The threat comes from Mildred Hayes (Frances McDormand), whose teenage daughter Angela was brutally raped, burned, and murdered. To call Mildred formidable would be an insult to formidability; she’s a runaway locomotive of destruction. She hasn’t heard anything about the case from Chief Willoughby (Woody Harrelson) in seven months, which is about six months longer than she finds acceptable.

McDormand’s performance is so tightly coiled that you can almost hear the strings groaning under the strain. Mildred’s only purpose in life, it would seem, is to find justice for her daughter. Upon closer inspection, however, McDonagh’s delightfully nuanced script reveals the true depth of Mildred’s pain. Her strained relationship with Angela, including a calamitous final argument on the night of Angela’s death, has metastasized into something unconscionably foul. Your heart aches for Mildred, but there’s no defending her increasingly erratic behavior. She has become a volatile cocktail of desperation and self-hatred that threatens to polarize the entire community.

Thankfully, the trademark dark humor of McDonagh, so evident in 2012’s Seven Psychopaths and his masterful directorial debut, In Bruges (2008), is still present, though it feels more organic this time around. There’s not much zaniness to be found in a plot involving rape, torture, and deep spiritual pain. Instead, McDonagh finds humor in each character’s foibles and insecurities, drawing them to the surface where he can poke at them again and again.

This insistence upon character depth allows Three Billboards Outside Ebbing, Missouri to subvert expectation, even when you feel confident about the story’s direction. Take Chief Willoughby, for example. You’ve seen dozens of bumpkin sheriffs in the movies, but few have the richness of Willoughby; a man who sympathizes with Mildred, but must remain loyal to his incompetent officers. Ironically, it’s Willoughby, not Mildred, who represents the possibility for positive change, using his words to temper the anger of his hot-headed crew and project a genuine, if flawed humanity.

The lack of humanity in Mildred, however, results in the film’s one glaring flaw. Her three billboards set in motion a string of fateful events that lack any moral resonance for her. She’s tough as nails, to be sure, but did she actually learn anything? As the film progresses, Mildred becomes an obstructive force of vengeance; her only hope springing from fantasies of coldblooded murder. A good argument could be made that Mildred isn’t the hero of the piece, but the antagonist.

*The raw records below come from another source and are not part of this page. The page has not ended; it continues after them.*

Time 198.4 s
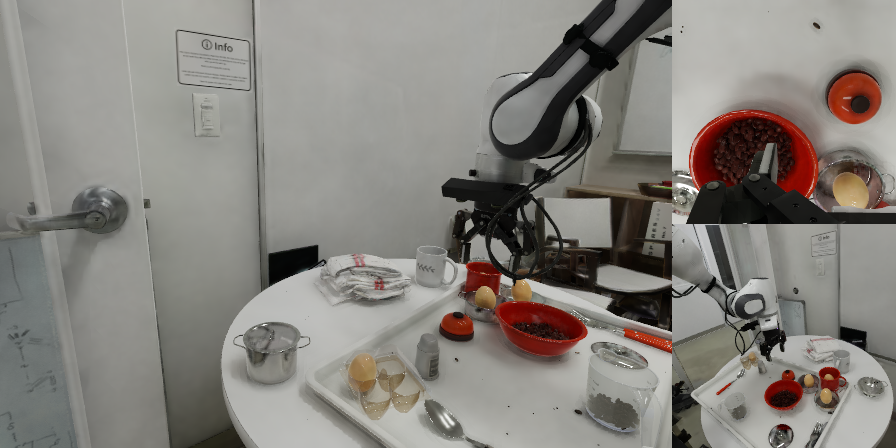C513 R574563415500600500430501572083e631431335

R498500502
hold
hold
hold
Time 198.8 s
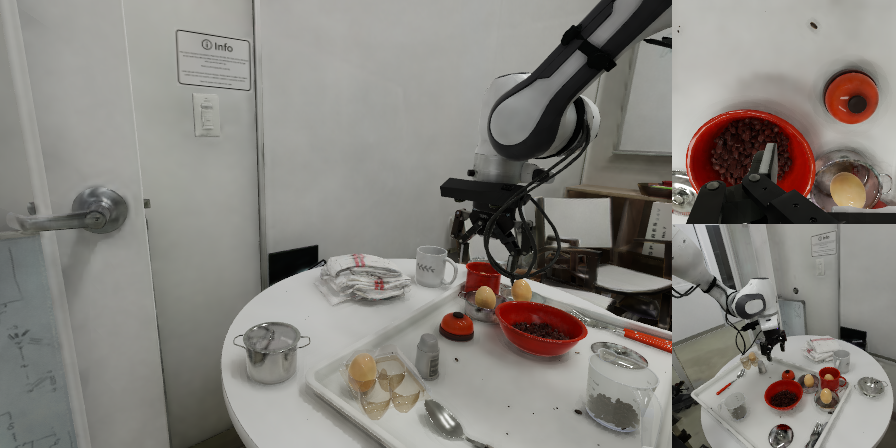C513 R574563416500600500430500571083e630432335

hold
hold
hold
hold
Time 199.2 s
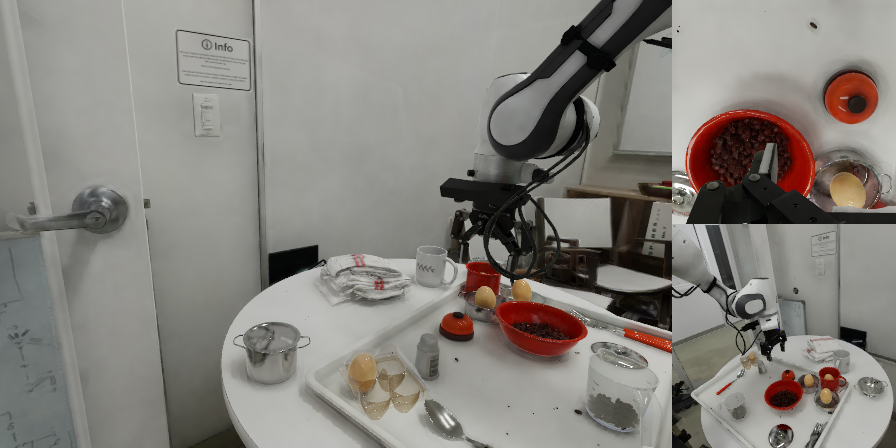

Perhaps that’s precisely McDonagh’s artistic objective. In Three Billboards Outside Ebbing, Missouri he has created the perfect metaphor for emotional stagnation. Those who become thoroughly consumed by grief and self-loathing are doomed to deepen that cycle with their single-minded pursuit of some non-existent cosmic justice. When faced with such indiscriminate tragedy, our only salvation seems to be temperance.

What ensures McDonagh’s film still works on a thematic level is Willoughby’s erratic sidekick, Officer Dixon (Sam Rockwell in an Oscar worthy turn). Here is a truly reprehensible man; a policeman who thinks nothing of beating African American inmates and throwing suspects out of second story windows. If he isn’t getting drunk in his down time, he’s being belittled by his loathsome mother (Sandy Martin as easily the scariest character in the entire film).

And yet, there’s a glimmer of humanity that burns deep within his twisted mind. That McDonagh doesn’t relegate Dixon to the stockpile of one-dimensional racist policemen enriches his story tremendously. Rockwell becomes not only the film’s best source for comedy and true menace but its most tantalizing candidate for redemption. There’s simply no way to predict what Officer Dixon will do next, which makes him a singularly fascinating character.

McDonagh has crafted an undeniably strong film that’s certain to linger with audiences. While it may lack the thematic clarity it needs to become a classic, there are more than enough moments of cruelty, kindness, and humor to land Three Billboards Outside Ebbing, Missouri on everyone’s Best of 2017 list. And that’s exactly where it belongs.